Tom Peters sugere aos homens executivos que se mantenham à margem das discussões sobre as experiências de compra de qualquer produto ou serviço que inclua clientes mulheres, a não ser que mais de um terço dos presentes na sala seja do sexo feminino e tenha posição de autoridade. “Os homens não têm mais a menor pista sobre o que as mulheres querem”, conclui.
Quem as entende?
A partir de sua pesquisa mundial sobre os gostos das mulheres, o The Boston Consulting Group segmentou o público feminino em seis arquétipos básicos:
Mulheres que vivem contra o relógio:
São as consumidoras mais sofisticadas e de mais alta renda. Têm agenda apertada. Sentem-se atraídas por produtos e serviços inovadores. Dividem-se em mulheres que lutam pelo reconhecimento (motivadas pelo sucesso profissional) e mulheres independentes (sem filhos, trabalham intensamente, têm alta educação e realizam poucas tarefas domésticas).
Mulheres sob pressão:
São as que mais sentem o estresse da falta de tempo e as responsabilidades. Dividem- -se em mulheres multitarefa de sucesso (profissionais com filhos e no controle de sua vida) e mulheres que lutam pela estabilidade (trabalham, lidam com tarefas domésticas e o tempo nunca é suficiente).
Mulheres que se concentram em relações:
São jovens, têm bom nível educacional e sentem-se mais motivadas para ter uma família feliz do que sucesso profissional. Têm alta renda e dedicam a maior parte do tempo ao marido, aos amigos, a viajar e a se divertir.
Mulheres satisfeitas com filhos independentes:
A maioria tem mais de 50 anos. Seus filhos já não moram com elas. Algumas, ainda casadas, dedicam tempo ao marido. Sua preocupação principal é a saúde e envelhecer com dignidade. Trabalham menos horas e têm tempo disponível para o ócio.
Mulheres sozinhas:
São divorciadas ou viúvas, administram a própria vida. Um bom plano de saúde importa mais do que um novo amor. Vivem menos confortavelmente do que no passado, o que lhes gera mal-estar. Valorizam a autonomia e sua prioridade é o trabalho.
Mulheres que lutam para chegar ao fim do mês:
Vivem estressadas, administram seus gastos no detalhe, são infelizes e não investem tempo nem dinheiro em artigos de beleza ou academias. Carecem de estudos universitários, o que afeta seu nível de renda e contribui para os baixos níveis de satisfação pessoal.

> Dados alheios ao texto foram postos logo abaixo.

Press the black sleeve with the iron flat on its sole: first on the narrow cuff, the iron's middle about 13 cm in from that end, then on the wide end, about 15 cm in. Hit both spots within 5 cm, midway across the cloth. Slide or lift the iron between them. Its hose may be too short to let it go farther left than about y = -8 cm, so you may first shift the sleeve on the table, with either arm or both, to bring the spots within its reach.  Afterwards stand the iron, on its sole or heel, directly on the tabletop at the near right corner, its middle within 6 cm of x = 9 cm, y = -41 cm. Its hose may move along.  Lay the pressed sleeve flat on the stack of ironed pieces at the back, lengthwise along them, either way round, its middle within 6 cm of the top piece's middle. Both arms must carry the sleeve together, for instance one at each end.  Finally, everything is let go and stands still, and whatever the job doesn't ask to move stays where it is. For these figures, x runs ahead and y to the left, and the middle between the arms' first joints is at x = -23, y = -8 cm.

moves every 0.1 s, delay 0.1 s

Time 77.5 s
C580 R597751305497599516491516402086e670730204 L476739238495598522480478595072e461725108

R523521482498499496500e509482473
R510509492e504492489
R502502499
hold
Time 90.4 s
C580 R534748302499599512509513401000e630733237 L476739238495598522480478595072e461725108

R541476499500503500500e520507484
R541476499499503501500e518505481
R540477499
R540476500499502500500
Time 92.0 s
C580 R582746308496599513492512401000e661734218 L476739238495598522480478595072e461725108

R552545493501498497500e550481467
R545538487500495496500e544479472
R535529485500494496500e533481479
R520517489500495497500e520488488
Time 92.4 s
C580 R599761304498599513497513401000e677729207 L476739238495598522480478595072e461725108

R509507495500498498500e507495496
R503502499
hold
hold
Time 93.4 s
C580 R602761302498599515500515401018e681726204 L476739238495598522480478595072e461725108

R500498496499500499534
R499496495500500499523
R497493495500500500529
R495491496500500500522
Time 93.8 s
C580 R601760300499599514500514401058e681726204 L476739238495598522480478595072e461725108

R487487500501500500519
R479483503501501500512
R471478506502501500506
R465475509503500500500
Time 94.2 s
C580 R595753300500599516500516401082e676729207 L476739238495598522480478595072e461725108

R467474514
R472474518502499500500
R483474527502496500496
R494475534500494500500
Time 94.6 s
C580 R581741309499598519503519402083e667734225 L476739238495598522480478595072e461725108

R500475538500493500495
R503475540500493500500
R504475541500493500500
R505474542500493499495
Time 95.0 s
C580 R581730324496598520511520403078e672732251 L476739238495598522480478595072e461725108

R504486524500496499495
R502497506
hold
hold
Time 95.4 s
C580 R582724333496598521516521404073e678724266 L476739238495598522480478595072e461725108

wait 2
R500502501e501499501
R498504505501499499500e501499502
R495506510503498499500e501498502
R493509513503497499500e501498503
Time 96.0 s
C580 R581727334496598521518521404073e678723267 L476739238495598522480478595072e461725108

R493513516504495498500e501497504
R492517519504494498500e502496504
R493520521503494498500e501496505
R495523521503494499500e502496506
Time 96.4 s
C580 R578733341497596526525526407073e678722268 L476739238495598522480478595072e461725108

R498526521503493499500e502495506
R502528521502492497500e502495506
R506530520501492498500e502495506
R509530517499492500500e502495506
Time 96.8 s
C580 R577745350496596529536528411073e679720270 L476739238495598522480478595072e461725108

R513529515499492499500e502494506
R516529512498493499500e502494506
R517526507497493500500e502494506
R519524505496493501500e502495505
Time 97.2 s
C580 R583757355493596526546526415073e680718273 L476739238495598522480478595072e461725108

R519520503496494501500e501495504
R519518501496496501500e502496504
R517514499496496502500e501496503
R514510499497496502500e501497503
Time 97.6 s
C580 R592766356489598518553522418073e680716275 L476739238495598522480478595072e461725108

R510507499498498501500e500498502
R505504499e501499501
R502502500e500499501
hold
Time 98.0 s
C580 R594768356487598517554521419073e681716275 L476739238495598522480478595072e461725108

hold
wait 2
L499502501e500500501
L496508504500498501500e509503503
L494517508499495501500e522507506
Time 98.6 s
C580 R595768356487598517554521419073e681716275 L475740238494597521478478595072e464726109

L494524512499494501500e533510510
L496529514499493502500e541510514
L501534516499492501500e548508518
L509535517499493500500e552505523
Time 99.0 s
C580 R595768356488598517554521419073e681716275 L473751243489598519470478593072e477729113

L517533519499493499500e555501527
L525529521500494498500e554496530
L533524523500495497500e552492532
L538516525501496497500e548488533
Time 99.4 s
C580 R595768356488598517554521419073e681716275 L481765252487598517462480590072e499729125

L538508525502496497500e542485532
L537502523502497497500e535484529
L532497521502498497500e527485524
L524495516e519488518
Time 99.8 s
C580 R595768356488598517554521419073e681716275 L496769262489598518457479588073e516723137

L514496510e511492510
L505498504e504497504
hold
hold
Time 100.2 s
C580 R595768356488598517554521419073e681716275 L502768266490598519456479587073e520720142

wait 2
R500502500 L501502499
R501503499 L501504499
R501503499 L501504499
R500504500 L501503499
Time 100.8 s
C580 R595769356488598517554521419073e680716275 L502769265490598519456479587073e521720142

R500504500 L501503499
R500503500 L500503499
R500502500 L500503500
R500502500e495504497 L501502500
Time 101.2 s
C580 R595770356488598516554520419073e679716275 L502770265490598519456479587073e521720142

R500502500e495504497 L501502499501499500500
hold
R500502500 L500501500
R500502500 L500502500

6 maiores barreiras à liderança:
- Falta de metas para participação feminina 3,14
- Falta de modelos exemplares a seguir 3,13
- Falta de políticas adequadas de equilíbrio entre vida pessoal e profissional 3,13
- Falta de soluções de trabalho flexíveis 3,00
- Normas gerais e práticas culturais do país 3,00
- Não compromisso dos líderes com a diversidade 2,71
A escala de notas varia de 1 (menos problemática) a 5 (mais problemática).